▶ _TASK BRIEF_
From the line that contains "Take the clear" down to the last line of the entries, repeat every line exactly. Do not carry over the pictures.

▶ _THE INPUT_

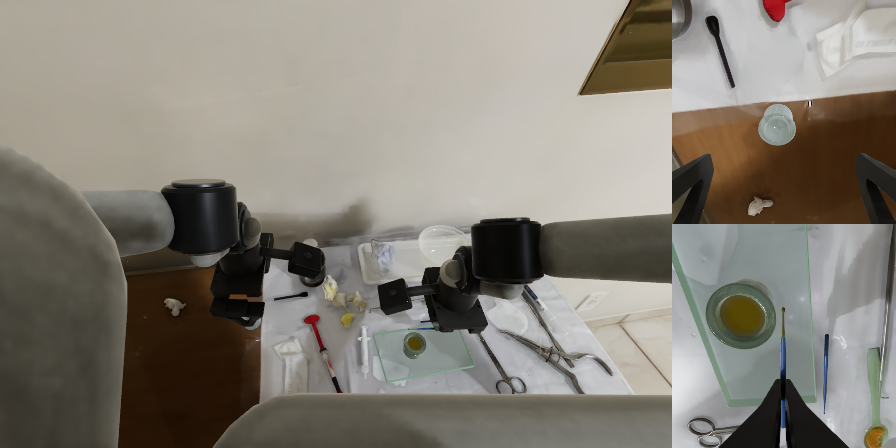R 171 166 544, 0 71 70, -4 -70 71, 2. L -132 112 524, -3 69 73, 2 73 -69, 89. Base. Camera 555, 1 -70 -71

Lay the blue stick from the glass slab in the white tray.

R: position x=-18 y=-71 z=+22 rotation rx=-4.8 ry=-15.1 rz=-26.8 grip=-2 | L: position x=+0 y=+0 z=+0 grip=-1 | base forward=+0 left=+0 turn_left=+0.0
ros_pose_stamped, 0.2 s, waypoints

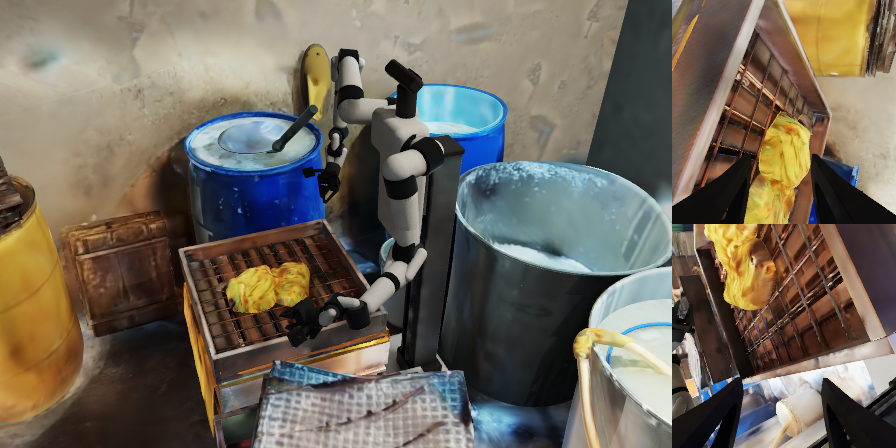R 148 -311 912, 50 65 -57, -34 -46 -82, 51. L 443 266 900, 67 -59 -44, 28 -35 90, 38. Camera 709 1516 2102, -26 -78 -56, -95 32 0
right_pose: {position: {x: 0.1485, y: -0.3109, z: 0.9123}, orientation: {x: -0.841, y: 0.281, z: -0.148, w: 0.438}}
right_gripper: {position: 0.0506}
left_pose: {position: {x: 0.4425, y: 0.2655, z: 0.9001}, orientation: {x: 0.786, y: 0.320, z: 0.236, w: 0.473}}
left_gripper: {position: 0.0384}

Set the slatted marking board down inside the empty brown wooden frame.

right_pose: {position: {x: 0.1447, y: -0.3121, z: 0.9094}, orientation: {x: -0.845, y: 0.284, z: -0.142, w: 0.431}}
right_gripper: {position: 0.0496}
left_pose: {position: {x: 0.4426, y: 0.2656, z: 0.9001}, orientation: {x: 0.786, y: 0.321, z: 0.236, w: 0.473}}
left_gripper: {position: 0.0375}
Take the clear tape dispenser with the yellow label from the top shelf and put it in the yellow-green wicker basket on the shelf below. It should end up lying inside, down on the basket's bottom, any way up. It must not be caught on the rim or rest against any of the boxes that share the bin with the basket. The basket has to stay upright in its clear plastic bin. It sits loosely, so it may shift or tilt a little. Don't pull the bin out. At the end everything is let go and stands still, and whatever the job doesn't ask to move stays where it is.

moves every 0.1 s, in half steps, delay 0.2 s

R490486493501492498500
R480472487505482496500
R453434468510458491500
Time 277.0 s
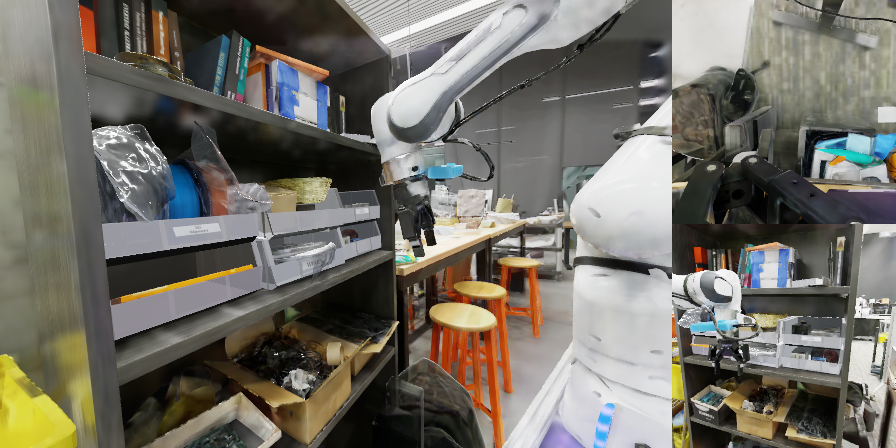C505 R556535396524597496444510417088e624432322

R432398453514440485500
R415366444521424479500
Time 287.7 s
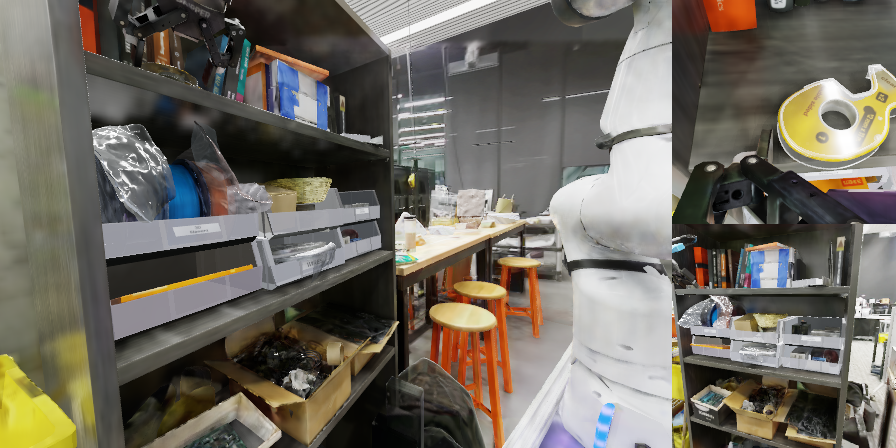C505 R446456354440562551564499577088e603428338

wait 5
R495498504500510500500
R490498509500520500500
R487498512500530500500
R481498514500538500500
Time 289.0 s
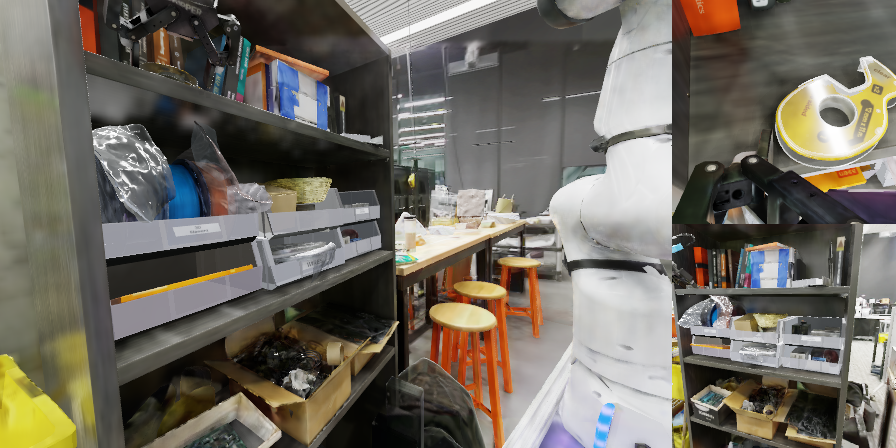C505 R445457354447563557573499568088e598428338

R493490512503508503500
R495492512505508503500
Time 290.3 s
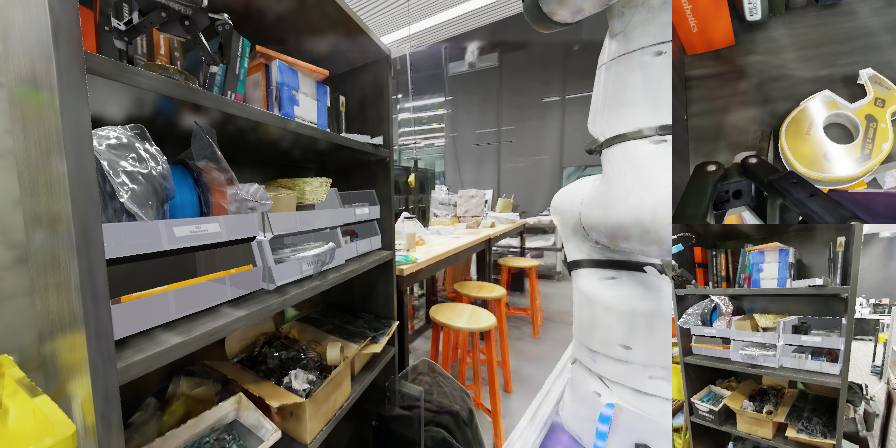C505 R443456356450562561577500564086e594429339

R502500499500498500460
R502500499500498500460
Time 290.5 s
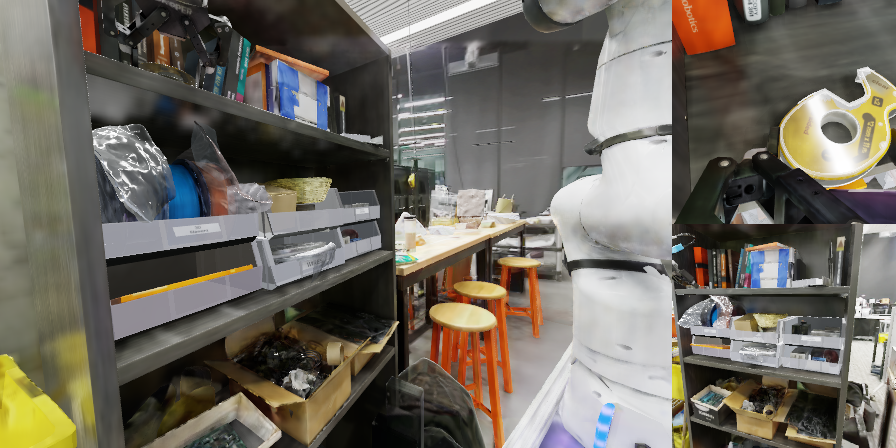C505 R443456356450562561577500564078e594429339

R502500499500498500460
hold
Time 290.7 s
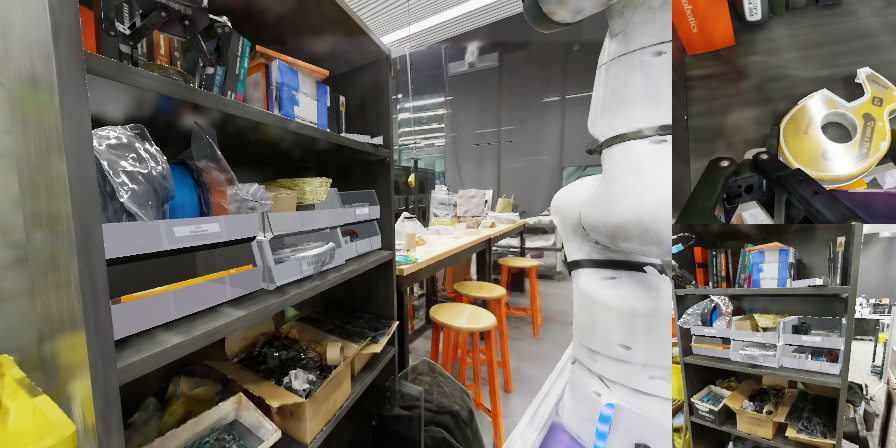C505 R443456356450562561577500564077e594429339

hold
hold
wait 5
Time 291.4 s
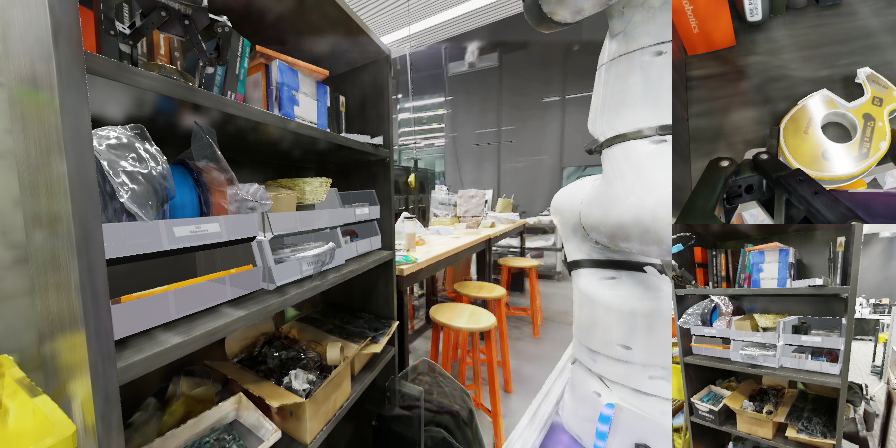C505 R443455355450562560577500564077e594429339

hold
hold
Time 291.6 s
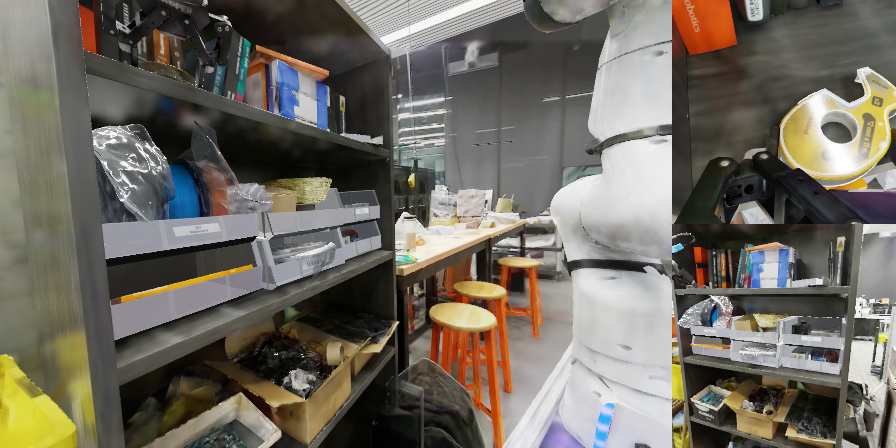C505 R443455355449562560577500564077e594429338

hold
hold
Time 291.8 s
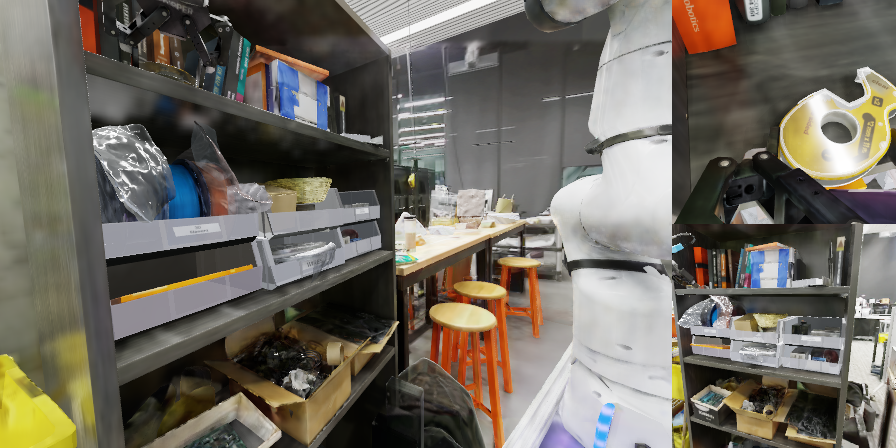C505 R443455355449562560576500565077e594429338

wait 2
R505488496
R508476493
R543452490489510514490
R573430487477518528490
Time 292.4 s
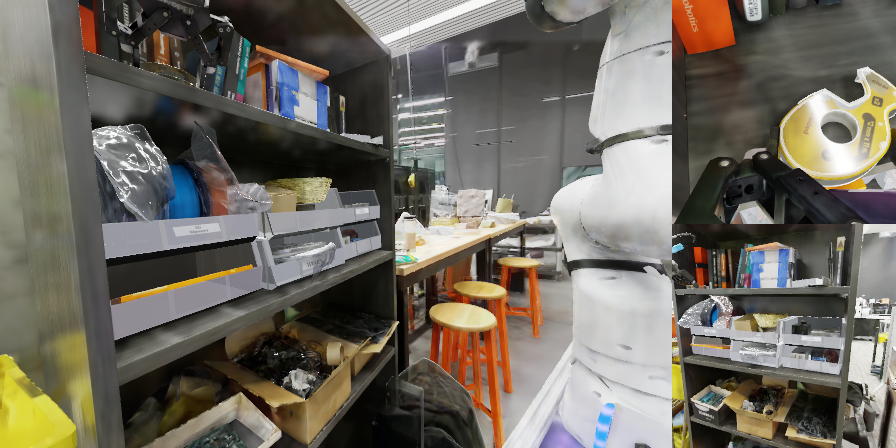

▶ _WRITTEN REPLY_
Take the clear tape dispenser with the yellow label from the top shelf and put it in the yellow-green wicker basket on the shelf below. It should end up lying inside, down on the basket's bottom, any way up. It must not be caught on the rim or rest against any of the boxes that share the bin with the basket. The basket has to stay upright in its clear plastic bin. It sits loosely, so it may shift or tilt a little. Don't pull the bin out. At the end everything is let go and stands still, and whatever the job doesn't ask to move stays where it is.

moves every 0.1 s, in half steps, delay 0.2 s

R490486493501492498500
R480472487505482496500
R453434468510458491500
Time 277.0 s
C505 R556535396524597496444510417088e624432322

R432398453514440485500
R415366444521424479500
Time 287.7 s
C505 R446456354440562551564499577088e603428338

wait 5
R495498504500510500500
R490498509500520500500
R487498512500530500500
R481498514500538500500
Time 289.0 s
C505 R445457354447563557573499568088e598428338

R493490512503508503500
R495492512505508503500
Time 290.3 s
C505 R443456356450562561577500564086e594429339

R502500499500498500460
R502500499500498500460
Time 290.5 s
C505 R443456356450562561577500564078e594429339

R502500499500498500460
hold
Time 290.7 s
C505 R443456356450562561577500564077e594429339

hold
hold
wait 5
Time 291.4 s
C505 R443455355450562560577500564077e594429339

hold
hold
Time 291.6 s
C505 R443455355449562560577500564077e594429338

hold
hold
Time 291.8 s
C505 R443455355449562560576500565077e594429338

wait 2
R505488496
R508476493
R543452490489510514490
R573430487477518528490
Time 292.4 s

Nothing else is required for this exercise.